For the reasons set forth below, this case is remanded to state court.
II.
BACKGROUND
On February 9, 2018, KeyBank initiated an action against ASRRG in Connecticut
Superior Court as executor of the Estate of Adele Hackenberger, a resident of
Connecticut. See Complaint (Doc. No. 1-1) at 3. In the two-count Complaint, KeyBank
alleges violations of Connecticut General Statutes sections 38a-321 and 42-110a et
seq. Id. at 3–5. In brief, KeyBank alleges that it has obtained a judgment in the amount
of $271,252.46 from a third-party, Tankworks Removal and Replacement, LLC
(“Tankworks”), a business incorporated in Connecticut, as the result of a negligent act
committed by Tankworks. Id. at 3. KeyBank further alleges that ASRRG insured
Tankworks at the time of the judgment, and that ASRRG and Tankworks wrongfully
attempted to cancel or annul the policy after Tankworks committed the negligent act in
order to deprive KeyBank of a source of payment of the judgment. Id. at 4–5.
III.
LEGAL STANDARD
Under title 28 section 1441 of the United States Code, “any civil action brought in
a State court of which the district courts of the United States have original jurisdiction,
may be removed by the defendant . . . to the district court of the United States for the
district . . . embracing the place where such action is pending.” 28 U.S.C. § 1441(a).
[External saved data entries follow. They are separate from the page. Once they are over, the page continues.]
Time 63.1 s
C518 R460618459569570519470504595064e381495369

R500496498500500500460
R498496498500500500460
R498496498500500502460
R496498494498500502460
The party removing a case to federal court bears the burden of showing that removal is
appropriate. See United Food & Commercial Workers Union, Local 919 v. Centermark
Props., 30 F.3d 298, 301 (2d Cir. 1994). “[R]emoval statutes are to be strictly construed
against removal and all doubts should be resolved in favor of remand.” Bell v. Doe, No.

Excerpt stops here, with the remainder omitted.